Morok takes a different approach, borrowed from Tinygrad: one IR from tensors to machine code.

┌──────────────────┐   ┌─────────────────┐   ┌───────────────┐
│    TensorFlow    │   │     PyTorch     │   │     Morok     │
├──────────────────┤   ├─────────────────┤   ├───────────────┤
│   Python API     │   │   Python API    │   │  Rust/Python  │
│   TF Graph       │   │   FX Graph      │   │       ↓       │
│   XLA HLO        │   │   Inductor IR   │   │    UOp IR     │
│   MLIR dialects  │   │   Triton IR     │   │       ↓       │
│   LLVM IR        │   │   LLVM/PTX      │   │  Machine code │
│   Machine code   │   │   Machine code  │   │               │
├──────────────────┤   ├─────────────────┤   ├───────────────┤
│      5 IRs       │   │      4 IRs      │   │     1 IR      │
└──────────────────┘   └─────────────────┘   └───────────────┘

The simplest architecture often wins. This chapter explains how one carefully designed IR can replace an entire compiler stack.

UOp: The Universal Node

A UOp (micro-operation) is a node in a computation graph. But unlike nodes in other IRs, a UOp can represent operations at any abstraction level—from high-level tensor reshapes down to individual CPU instructions.

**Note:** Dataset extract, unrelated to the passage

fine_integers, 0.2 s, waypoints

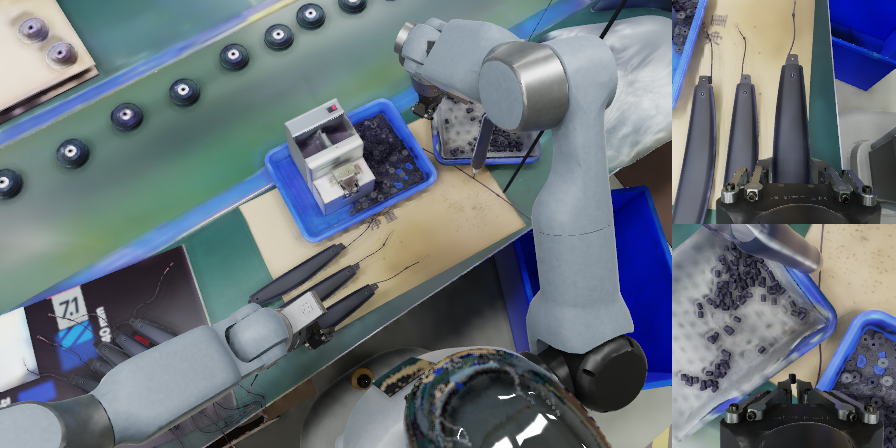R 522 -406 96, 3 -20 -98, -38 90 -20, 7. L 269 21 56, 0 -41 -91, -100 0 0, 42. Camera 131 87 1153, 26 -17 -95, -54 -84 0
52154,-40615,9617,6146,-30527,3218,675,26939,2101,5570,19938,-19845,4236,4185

Here's the key insight: instead of having separate IRs for "tensor operations" and "loop structures" and "memory accesses", we put them all in one enum:

pub enum Op {
    // High-level tensor operations
    Reshape { src: Arc<UOp>, new_shape: Arc<UOp> },
    Permute { src: Arc<UOp>, axes: Vec<usize> },
    ReduceAxis { src: Arc<UOp>, reduce_op: ReduceOp, axes: Vec<usize> },

    // Loop-level control flow
    Range { end: Arc<UOp>, axis_id: AxisId, axis_type: AxisType, deps: SmallVec<[Arc<UOp>; 2]> },
    End { computation: Arc<UOp>, ranges: SmallVec<[Arc<UOp>; 4]> },

    // Memory operations
    Load { buffer: Arc<UOp>, index: Arc<UOp>, alt: Option<Arc<UOp>> },
    Store { index: Arc<UOp>, value: Arc<UOp>, ranges: SmallVec<[Arc<UOp>; 4]> },

    // ALU operations (grouped enums with many individual values)
    Binary(BinaryOp, Arc<UOp>, Arc<UOp>),  // Add, Mul, etc.
    Unary(UnaryOp, Arc<UOp>),              // Sqrt, Exp, etc.
    Ternary(TernaryOp, Arc<UOp>, Arc<UOp>, Arc<UOp>),  // Where, MulAcc, etc.
}

The enum has ~60 Op variants organized by abstraction level (~80+ including individual UnaryOp/BinaryOp/TernaryOp values):

Category	Examples	What It Represents
Movement	`RESHAPE`, `PERMUTE`, `EXPAND`, `PAD`	Tensor shape transformations
Reduction	`REDUCE_AXIS`, `REDUCE`	Mathematical aggregations
Control	`RANGE`, `END`, `IF`, `BARRIER`	Loop and branch structure
Memory	`LOAD`, `STORE`, `INDEX`, `BUFFER`	Hardware memory access
ALU	`ADD`, `MUL`, `SQRT`, `EXP`, `WHERE`	CPU/GPU instructions
Advanced	`WMMA`, `CONTRACT`, `UNROLL`	Tensor cores, vectorization

When you print a UOp graph, you see its tree structure:

[42] STORE : Void
├── [35] INDEX : Ptr<Float32>
│   ├── [10] DEFINE_GLOBAL(0) : Ptr<Float32>
│   └── [30] RANGE(axis=0, Reduce) : Index
│       └── [5] CONST(4) : Index
├── [40] REDUCE(Add) : Float32
│   ├── [38] MUL : Float32
│   │   ├── [36] LOAD : Float32
│   │   └── [37] LOAD : Float32
│   └── [30] → (same RANGE as above)
└── [30] → (same RANGE as above)

Notice the arrows pointing to "(same RANGE as above)"? That's not just pretty-printing—it's a fundamental property called hash consing.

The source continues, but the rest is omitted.